5-Day Treatment for Community-Acquired Pneumonia
For mild to moderate community-acquired pneumonia, a 5-day treatment regimen is appropriate using either levofloxacin 750 mg once daily or standard-dose antibiotics (amoxicillin, doxycycline, or azithromycin) with treatment duration guided by clinical stability criteria rather than a fixed calendar duration. 1
Treatment Selection Algorithm
For Previously Healthy Adults WITHOUT Comorbidities
First-line options (5-day duration acceptable):
- Amoxicillin 1 g three times daily - This is the preferred first-line agent with strong recommendation and moderate quality evidence 2, 1
- Doxycycline 100 mg twice daily - Alternative option with conditional recommendation and low quality evidence 2
- Azithromycin 500 mg day 1, then 250 mg daily (total 5 days) - Only use in areas where pneumococcal macrolide resistance is <25% 2, 3
For Adults WITH Comorbidities
(Chronic heart/lung/liver/renal disease, diabetes, alcoholism, malignancy, asplenia, age >65, recent antibiotic use)
Combination therapy (5-7 days):
- Amoxicillin/clavulanate 875 mg/125 mg twice daily PLUS azithromycin (500 mg day 1, then 250 mg daily) 2, 1
- OR Amoxicillin/clavulanate 2,000 mg/125 mg twice daily PLUS doxycycline 100 mg twice daily 2
Monotherapy alternative:
- Levofloxacin 750 mg once daily for 5 days - This high-dose, short-course regimen is FDA-approved specifically for 5-day treatment of CAP 4, 5
- Alternative: Moxifloxacin 400 mg daily for 5 days 2
Clinical Stability Criteria for 5-Day Treatment
You must extend therapy beyond 5 days ONLY if the patient has NOT achieved ALL of the following by day 5: 1
- Temperature ≤37.8°C (100°F)
- Heart rate ≤100 beats/min
- Respiratory rate ≤24 breaths/min
- Systolic blood pressure ≥90 mmHg
- Oxygen saturation ≥90% on room air
- Ability to maintain oral intake
- Normal mental status
If all stability criteria are met by day 5, discontinue antibiotics. 1 Treatment should generally not exceed 8 days in a responding patient. 1
Evidence Supporting 5-Day Regimens
Levofloxacin 750 mg High-Dose Short-Course
The FDA label specifically approves levofloxacin 750 mg once daily for 5 days for CAP caused by S. pneumoniae (excluding MDRSP), H. influenzae, H. parainfluenzae, M. pneumoniae, or C. pneumoniae. 4
In a pivotal double-blind trial of 528 patients, levofloxacin 750 mg for 5 days achieved 90.9% clinical success versus 91.1% for levofloxacin 500 mg for 10 days, demonstrating non-inferiority. 4, 5 The high-dose regimen maximizes concentration-dependent bactericidal activity and may reduce resistance emergence. 5, 6
For atypical pathogens specifically, the 750 mg 5-day course achieved 95.5% clinical success and resulted in significantly more rapid fever resolution by day 3 compared to the 10-day regimen. 7
Standard-Dose Antibiotics
The American Thoracic Society guidelines support a minimum 5-day duration for standard antibiotics (amoxicillin, doxycycline, macrolides) when clinical stability criteria are met. 1 This represents a shift from older fixed-duration approaches to response-guided therapy.

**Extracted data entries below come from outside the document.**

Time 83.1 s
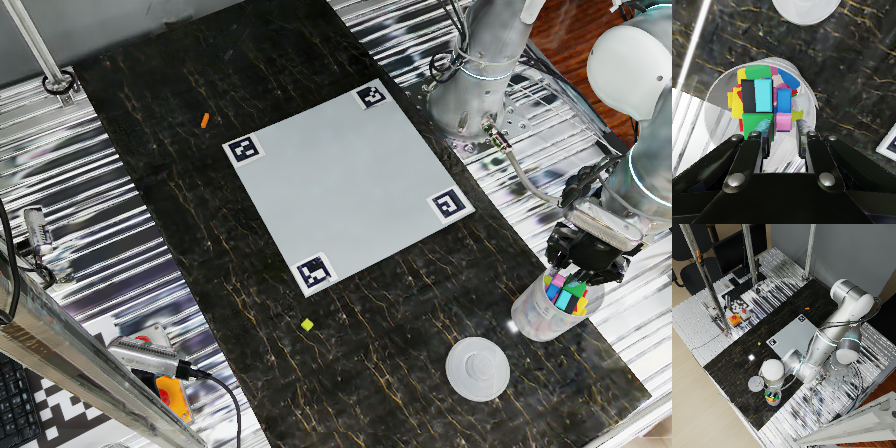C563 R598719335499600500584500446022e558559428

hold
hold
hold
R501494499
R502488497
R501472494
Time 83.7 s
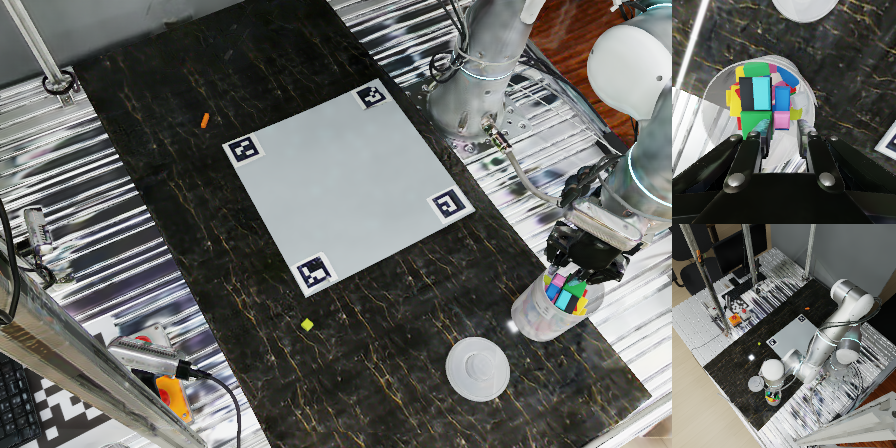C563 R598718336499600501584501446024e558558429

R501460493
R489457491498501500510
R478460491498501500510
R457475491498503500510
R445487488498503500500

Critical Pitfalls to Avoid
Do NOT use azithromycin monotherapy if: 3
- Patient has comorbidities or risk factors
- Local macrolide resistance ≥25%
- Patient received antibiotics in past 3 months
- Patient requires hospitalization
Do NOT use 5-day regimens for: 1
- Suspected or confirmed Legionella pneumophila (requires 14-21 days)

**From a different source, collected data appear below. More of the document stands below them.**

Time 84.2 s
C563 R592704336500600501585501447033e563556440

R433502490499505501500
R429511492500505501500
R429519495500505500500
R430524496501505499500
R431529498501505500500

- Suspected or confirmed Staphylococcus aureus (requires 14-21 days)
- Gram-negative enteric bacilli (requires 14-21 days)
- Multi-drug resistant S. pneumoniae (use 7-14 day regimen with levofloxacin 500 mg) 4
Fluoroquinolone cautions: 1 Reserve fluoroquinolones for patients with comorbidities or when other options cannot be used due to risks of tendinopathy, peripheral neuropathy, and CNS effects. Check QTc interval before initiating therapy; avoid if QTc >450 ms (men) or >470 ms (women). 3
Monitoring Response
Fever should resolve within 2-3 days after initiating treatment. 1 If no clinical improvement by day 2-3, reassess for alternative diagnoses, complications, or resistant pathogens rather than automatically extending duration. 1 The key is achieving clinical stability, not completing an arbitrary calendar duration.